29th
January
2008
Hipster boy to his sister, after being greeted by a salesgirl at Urban Outfitters: I totally lost my virginity to a girl who works at Urban.
Sister: That’s okay… I totally lost mine to a Jew!

Urban Outfitters at Mall of America
Overheard by They must have bonded over their skinny pants.
tags: MOA |
29th
January
2008
Everlasting Bliss
Really Old Wife: What’s the name of the doctor we are seeing?
Really Old Husband: They don’t have names, it is luck of the draw.
Really Old Wife: What are you, stupid?
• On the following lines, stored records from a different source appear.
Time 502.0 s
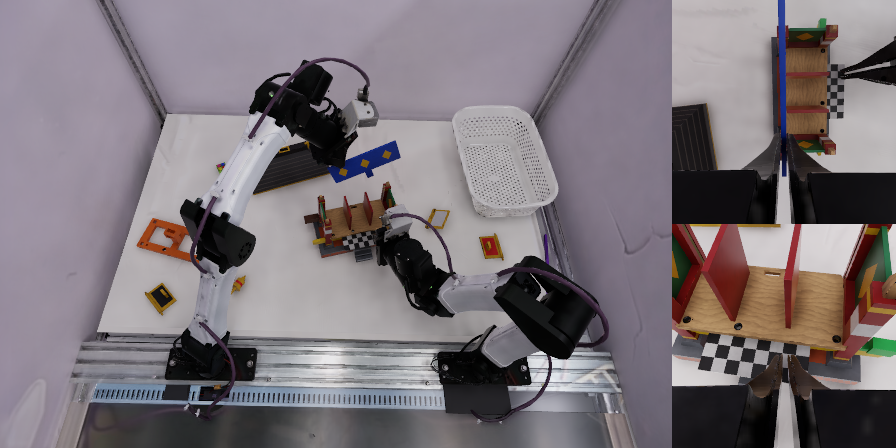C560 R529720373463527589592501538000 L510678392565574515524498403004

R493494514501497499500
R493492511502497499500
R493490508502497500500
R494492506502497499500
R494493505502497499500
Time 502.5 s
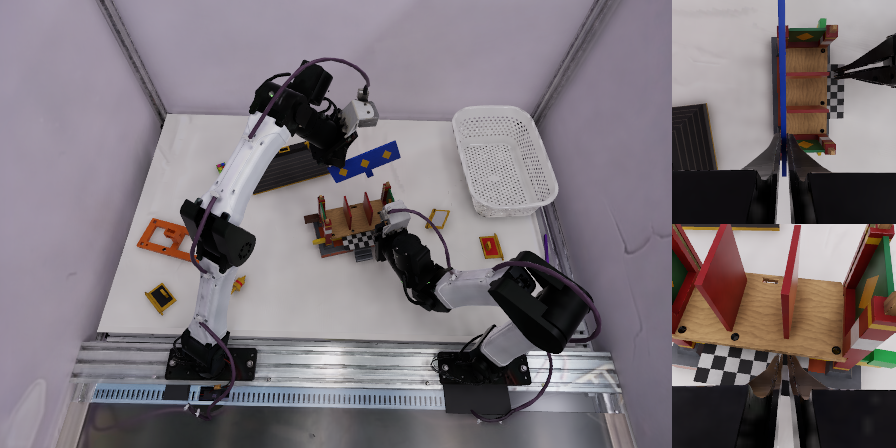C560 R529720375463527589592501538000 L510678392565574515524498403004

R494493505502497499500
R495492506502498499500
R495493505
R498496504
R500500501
All doctors have names.
Really Old Husband: (Begins to open mouth and then thinks better of it)

Healthpartners Urgent Care
Overheard by Why men die before women.
tags: clinics |
29th
January
2008
I Hope They’re Discussing The Latest Lillian Vernon Catalog
Woman who probably likes hotdish #1: I won’t take your Mickey Mouse one.
Woman who probably likes hotdish #2: Just don’t try to take my automatic one!

Corporate cubeland, Eagan
Overheard by Get back to work.
tags: at work , eagan |
29th
January
2008
So, Here’s To Hoping!
Patron getting on lightrail dressed in Twins garb, obviously on the way to the Twins game with his family: I wonder which train I’m supposed to get on, I hope I don’t get on the wrong one…
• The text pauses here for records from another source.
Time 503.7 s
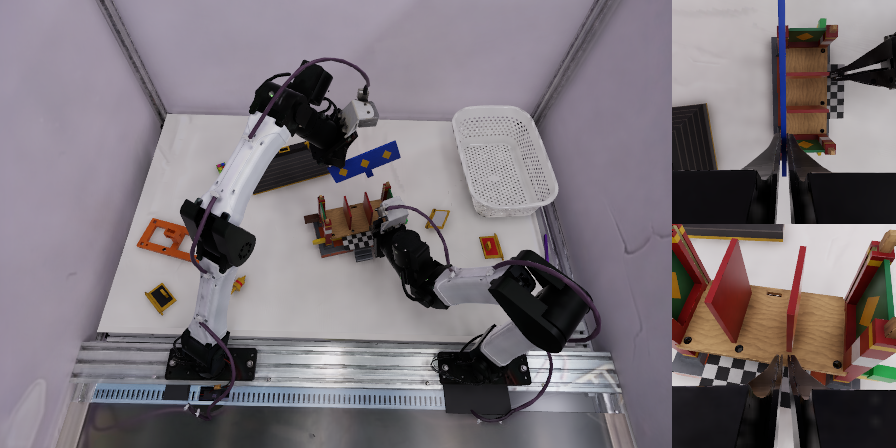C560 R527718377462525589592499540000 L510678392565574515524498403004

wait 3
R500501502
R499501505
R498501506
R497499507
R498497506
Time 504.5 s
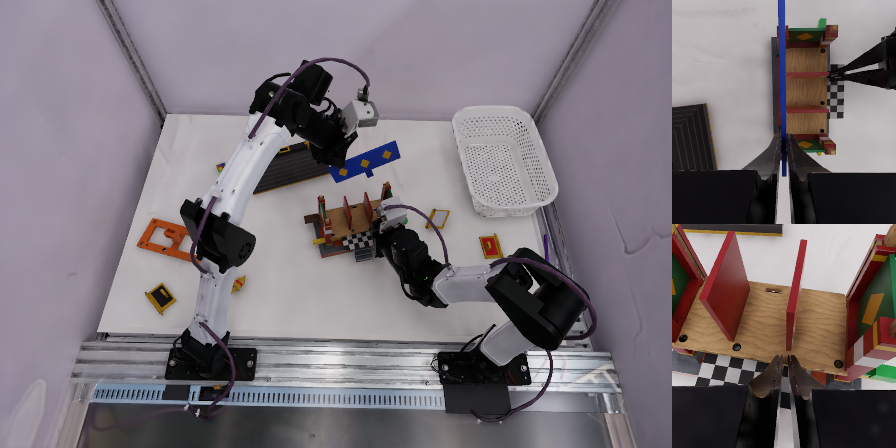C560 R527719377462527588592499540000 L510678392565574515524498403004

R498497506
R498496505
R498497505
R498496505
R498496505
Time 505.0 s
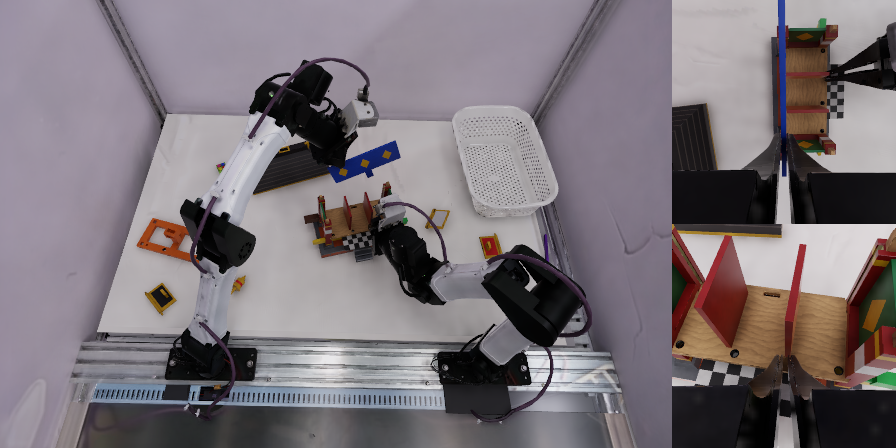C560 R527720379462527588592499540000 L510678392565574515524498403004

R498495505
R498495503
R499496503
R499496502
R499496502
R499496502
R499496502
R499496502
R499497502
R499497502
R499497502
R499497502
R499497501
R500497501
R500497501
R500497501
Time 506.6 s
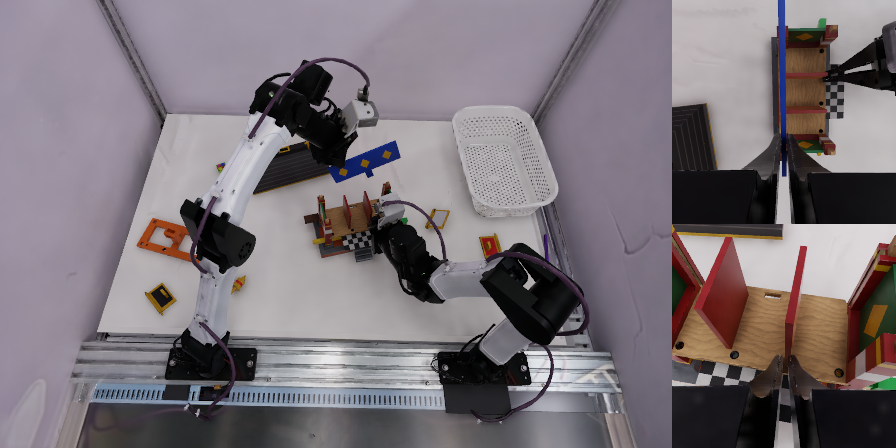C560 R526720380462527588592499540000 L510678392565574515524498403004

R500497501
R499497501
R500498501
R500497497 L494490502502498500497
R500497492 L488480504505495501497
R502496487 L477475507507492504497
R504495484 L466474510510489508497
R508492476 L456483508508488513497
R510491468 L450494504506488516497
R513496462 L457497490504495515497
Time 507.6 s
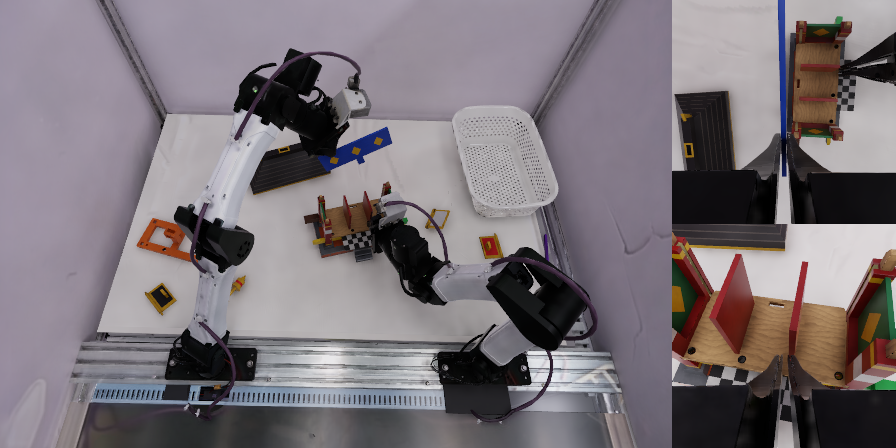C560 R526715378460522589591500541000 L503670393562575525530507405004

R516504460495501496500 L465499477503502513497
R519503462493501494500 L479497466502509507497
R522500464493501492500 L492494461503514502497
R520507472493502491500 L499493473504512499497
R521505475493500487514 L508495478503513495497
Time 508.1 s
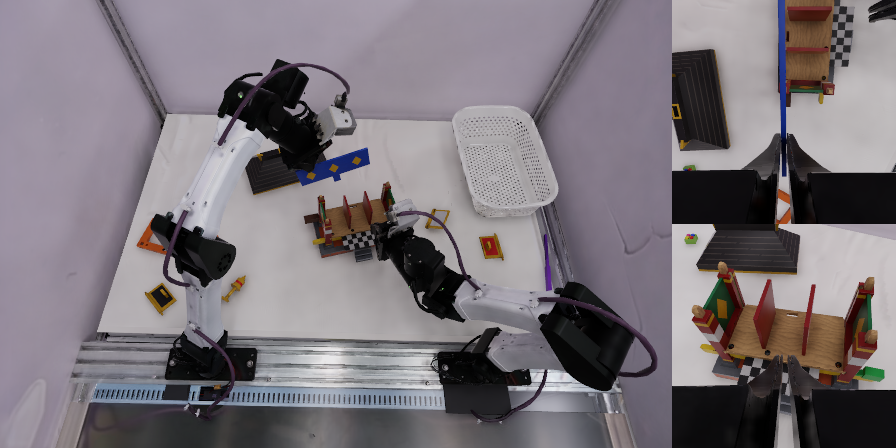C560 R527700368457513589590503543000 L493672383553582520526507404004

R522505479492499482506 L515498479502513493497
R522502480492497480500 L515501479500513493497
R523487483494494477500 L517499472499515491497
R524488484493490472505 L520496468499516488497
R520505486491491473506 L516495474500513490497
46th Street Lightrail station
Overheard by JoJoC.
tags: LRT |
29th
January
2008
She Never Gets Invited To Meetings
Coworker about a constantly farting coworker: She is flatulent as a mo’ fo’!
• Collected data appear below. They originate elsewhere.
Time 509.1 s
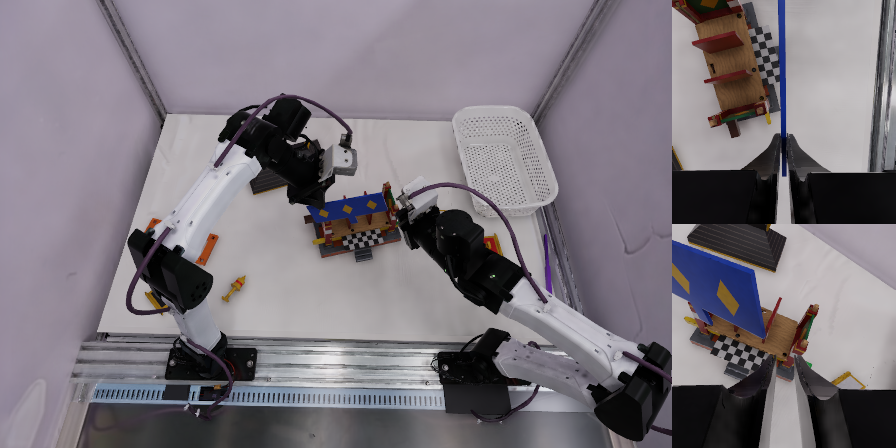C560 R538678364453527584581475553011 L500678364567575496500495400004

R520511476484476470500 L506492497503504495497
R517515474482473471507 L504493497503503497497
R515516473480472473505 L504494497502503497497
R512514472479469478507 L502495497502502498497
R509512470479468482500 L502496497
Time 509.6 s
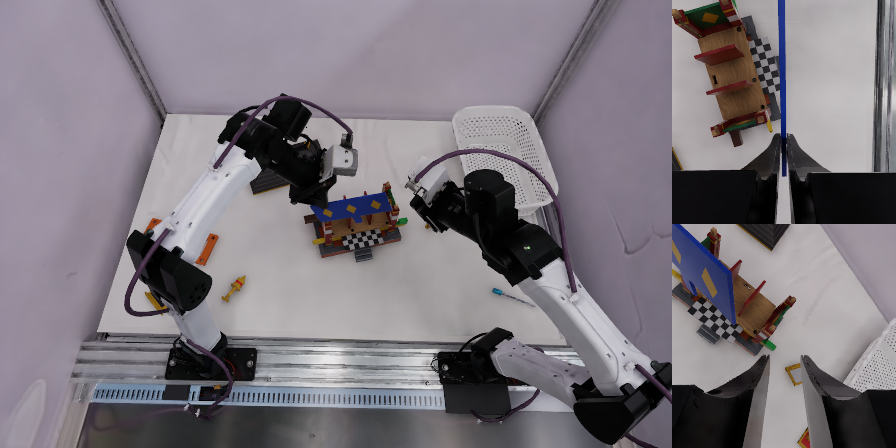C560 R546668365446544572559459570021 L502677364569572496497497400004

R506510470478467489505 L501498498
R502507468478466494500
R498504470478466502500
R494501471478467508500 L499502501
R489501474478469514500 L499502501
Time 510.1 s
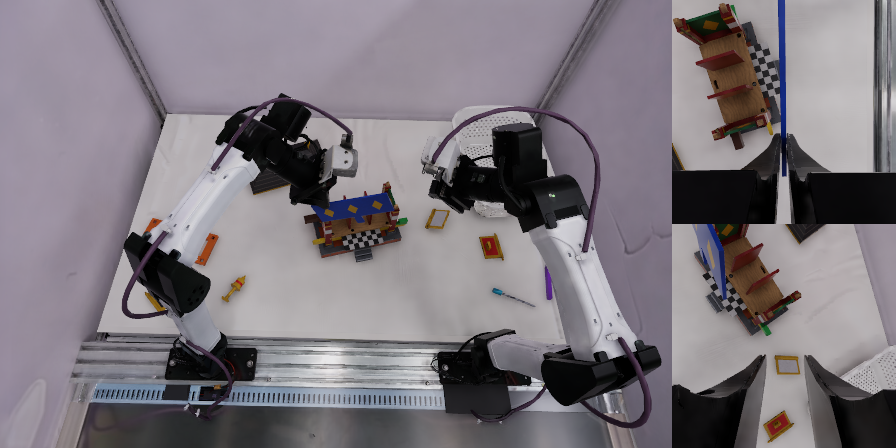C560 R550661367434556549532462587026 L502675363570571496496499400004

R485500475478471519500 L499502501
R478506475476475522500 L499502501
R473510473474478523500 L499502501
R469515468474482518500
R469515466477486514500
225 S. 6th St, Minneapolis, 12th floor
Overheard by Yes, she is.
tags: 225 S 6th Street , at work , minneapolis |
29th
January
2008
I Do This At Least Three Times A Week
Girl #1: State of the Union tonight! Are you gonna watch?!
Girl #2: Hell yes!
Guy: Boring.
Girl #2: What are you talking about? The State of the Union is awesome. I lost my virginity after the 2004 speech.
Girl #1: Drunk, angry liberals seeking solace in each other’s arms… It’s a beautiful time of year.

Caribou on Snelling and Grand
Overheard by I’m watching this year.